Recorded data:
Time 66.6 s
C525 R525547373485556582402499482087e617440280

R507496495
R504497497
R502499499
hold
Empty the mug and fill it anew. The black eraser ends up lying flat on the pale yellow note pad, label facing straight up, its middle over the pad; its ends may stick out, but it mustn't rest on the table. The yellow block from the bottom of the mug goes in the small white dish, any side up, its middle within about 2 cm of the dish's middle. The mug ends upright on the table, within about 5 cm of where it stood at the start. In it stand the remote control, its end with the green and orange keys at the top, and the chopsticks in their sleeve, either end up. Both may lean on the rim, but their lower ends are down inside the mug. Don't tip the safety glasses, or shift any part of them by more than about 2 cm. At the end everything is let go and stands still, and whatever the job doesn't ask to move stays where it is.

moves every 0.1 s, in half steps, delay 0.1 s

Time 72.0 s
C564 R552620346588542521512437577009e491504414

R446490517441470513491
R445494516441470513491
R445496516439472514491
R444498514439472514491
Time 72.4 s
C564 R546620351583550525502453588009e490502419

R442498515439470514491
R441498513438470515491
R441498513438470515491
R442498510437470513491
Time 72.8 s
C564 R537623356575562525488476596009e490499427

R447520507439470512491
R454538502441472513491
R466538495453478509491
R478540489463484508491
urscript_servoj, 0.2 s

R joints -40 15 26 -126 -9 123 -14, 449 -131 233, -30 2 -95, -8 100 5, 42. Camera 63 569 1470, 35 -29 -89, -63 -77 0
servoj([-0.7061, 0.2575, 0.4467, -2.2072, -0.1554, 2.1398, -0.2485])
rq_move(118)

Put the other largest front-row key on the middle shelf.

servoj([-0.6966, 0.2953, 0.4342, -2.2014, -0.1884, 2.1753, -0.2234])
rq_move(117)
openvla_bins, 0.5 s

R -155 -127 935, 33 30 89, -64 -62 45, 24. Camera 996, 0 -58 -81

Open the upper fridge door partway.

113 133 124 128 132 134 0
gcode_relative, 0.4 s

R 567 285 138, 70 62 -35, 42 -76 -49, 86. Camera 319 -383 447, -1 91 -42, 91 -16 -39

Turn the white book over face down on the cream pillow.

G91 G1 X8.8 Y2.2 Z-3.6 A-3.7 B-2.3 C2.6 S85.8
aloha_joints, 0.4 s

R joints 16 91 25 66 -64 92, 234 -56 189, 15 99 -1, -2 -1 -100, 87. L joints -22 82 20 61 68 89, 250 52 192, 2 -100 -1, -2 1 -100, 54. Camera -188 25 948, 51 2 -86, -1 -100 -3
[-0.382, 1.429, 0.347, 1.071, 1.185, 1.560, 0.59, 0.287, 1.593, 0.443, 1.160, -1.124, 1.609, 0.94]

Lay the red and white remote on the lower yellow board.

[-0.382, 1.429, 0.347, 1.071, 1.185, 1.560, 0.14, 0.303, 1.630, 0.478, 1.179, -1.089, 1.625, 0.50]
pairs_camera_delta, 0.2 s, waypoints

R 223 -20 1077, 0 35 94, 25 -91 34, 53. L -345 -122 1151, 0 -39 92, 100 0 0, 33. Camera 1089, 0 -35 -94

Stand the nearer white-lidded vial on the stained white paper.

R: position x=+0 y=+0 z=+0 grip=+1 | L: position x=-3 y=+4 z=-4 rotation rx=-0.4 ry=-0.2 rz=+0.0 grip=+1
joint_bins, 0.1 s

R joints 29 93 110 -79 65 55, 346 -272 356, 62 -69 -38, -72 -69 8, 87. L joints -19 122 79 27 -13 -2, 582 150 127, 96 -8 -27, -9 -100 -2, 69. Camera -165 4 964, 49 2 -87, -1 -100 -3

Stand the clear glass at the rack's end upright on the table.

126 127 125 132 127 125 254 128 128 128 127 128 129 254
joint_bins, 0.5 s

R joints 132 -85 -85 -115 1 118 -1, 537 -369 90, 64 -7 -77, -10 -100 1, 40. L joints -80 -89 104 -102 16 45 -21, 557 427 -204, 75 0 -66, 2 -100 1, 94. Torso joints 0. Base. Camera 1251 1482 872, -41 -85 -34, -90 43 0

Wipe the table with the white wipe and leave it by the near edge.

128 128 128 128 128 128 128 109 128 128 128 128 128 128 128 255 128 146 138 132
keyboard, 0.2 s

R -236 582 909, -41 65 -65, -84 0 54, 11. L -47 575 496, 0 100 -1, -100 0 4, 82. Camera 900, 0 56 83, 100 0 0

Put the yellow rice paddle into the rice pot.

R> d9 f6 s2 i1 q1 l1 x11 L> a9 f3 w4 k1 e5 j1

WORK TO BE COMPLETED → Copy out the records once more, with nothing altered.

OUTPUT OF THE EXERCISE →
Time 66.6 s
C525 R525547373485556582402499482087e617440280

R507496495
R504497497
R502499499
hold
Empty the mug and fill it anew. The black eraser ends up lying flat on the pale yellow note pad, label facing straight up, its middle over the pad; its ends may stick out, but it mustn't rest on the table. The yellow block from the bottom of the mug goes in the small white dish, any side up, its middle within about 2 cm of the dish's middle. The mug ends upright on the table, within about 5 cm of where it stood at the start. In it stand the remote control, its end with the green and orange keys at the top, and the chopsticks in their sleeve, either end up. Both may lean on the rim, but their lower ends are down inside the mug. Don't tip the safety glasses, or shift any part of them by more than about 2 cm. At the end everything is let go and stands still, and whatever the job doesn't ask to move stays where it is.

moves every 0.1 s, in half steps, delay 0.1 s

Time 72.0 s
C564 R552620346588542521512437577009e491504414

R446490517441470513491
R445494516441470513491
R445496516439472514491
R444498514439472514491
Time 72.4 s
C564 R546620351583550525502453588009e490502419

R442498515439470514491
R441498513438470515491
R441498513438470515491
R442498510437470513491
Time 72.8 s
C564 R537623356575562525488476596009e490499427

R447520507439470512491
R454538502441472513491
R466538495453478509491
R478540489463484508491
urscript_servoj, 0.2 s

R joints -40 15 26 -126 -9 123 -14, 449 -131 233, -30 2 -95, -8 100 5, 42. Camera 63 569 1470, 35 -29 -89, -63 -77 0
servoj([-0.7061, 0.2575, 0.4467, -2.2072, -0.1554, 2.1398, -0.2485])
rq_move(118)

Put the other largest front-row key on the middle shelf.

servoj([-0.6966, 0.2953, 0.4342, -2.2014, -0.1884, 2.1753, -0.2234])
rq_move(117)
openvla_bins, 0.5 s

R -155 -127 935, 33 30 89, -64 -62 45, 24. Camera 996, 0 -58 -81

Open the upper fridge door partway.

113 133 124 128 132 134 0
gcode_relative, 0.4 s

R 567 285 138, 70 62 -35, 42 -76 -49, 86. Camera 319 -383 447, -1 91 -42, 91 -16 -39

Turn the white book over face down on the cream pillow.

G91 G1 X8.8 Y2.2 Z-3.6 A-3.7 B-2.3 C2.6 S85.8
aloha_joints, 0.4 s

R joints 16 91 25 66 -64 92, 234 -56 189, 15 99 -1, -2 -1 -100, 87. L joints -22 82 20 61 68 89, 250 52 192, 2 -100 -1, -2 1 -100, 54. Camera -188 25 948, 51 2 -86, -1 -100 -3
[-0.382, 1.429, 0.347, 1.071, 1.185, 1.560, 0.59, 0.287, 1.593, 0.443, 1.160, -1.124, 1.609, 0.94]

Lay the red and white remote on the lower yellow board.

[-0.382, 1.429, 0.347, 1.071, 1.185, 1.560, 0.14, 0.303, 1.630, 0.478, 1.179, -1.089, 1.625, 0.50]
pairs_camera_delta, 0.2 s, waypoints

R 223 -20 1077, 0 35 94, 25 -91 34, 53. L -345 -122 1151, 0 -39 92, 100 0 0, 33. Camera 1089, 0 -35 -94

Stand the nearer white-lidded vial on the stained white paper.

R: position x=+0 y=+0 z=+0 grip=+1 | L: position x=-3 y=+4 z=-4 rotation rx=-0.4 ry=-0.2 rz=+0.0 grip=+1
joint_bins, 0.1 s

R joints 29 93 110 -79 65 55, 346 -272 356, 62 -69 -38, -72 -69 8, 87. L joints -19 122 79 27 -13 -2, 582 150 127, 96 -8 -27, -9 -100 -2, 69. Camera -165 4 964, 49 2 -87, -1 -100 -3

Stand the clear glass at the rack's end upright on the table.

126 127 125 132 127 125 254 128 128 128 127 128 129 254
joint_bins, 0.5 s

R joints 132 -85 -85 -115 1 118 -1, 537 -369 90, 64 -7 -77, -10 -100 1, 40. L joints -80 -89 104 -102 16 45 -21, 557 427 -204, 75 0 -66, 2 -100 1, 94. Torso joints 0. Base. Camera 1251 1482 872, -41 -85 -34, -90 43 0

Wipe the table with the white wipe and leave it by the near edge.

128 128 128 128 128 128 128 109 128 128 128 128 128 128 128 255 128 146 138 132
keyboard, 0.2 s

R -236 582 909, -41 65 -65, -84 0 54, 11. L -47 575 496, 0 100 -1, -100 0 4, 82. Camera 900, 0 56 83, 100 0 0

Put the yellow rice paddle into the rice pot.

R> d9 f6 s2 i1 q1 l1 x11 L> a9 f3 w4 k1 e5 j1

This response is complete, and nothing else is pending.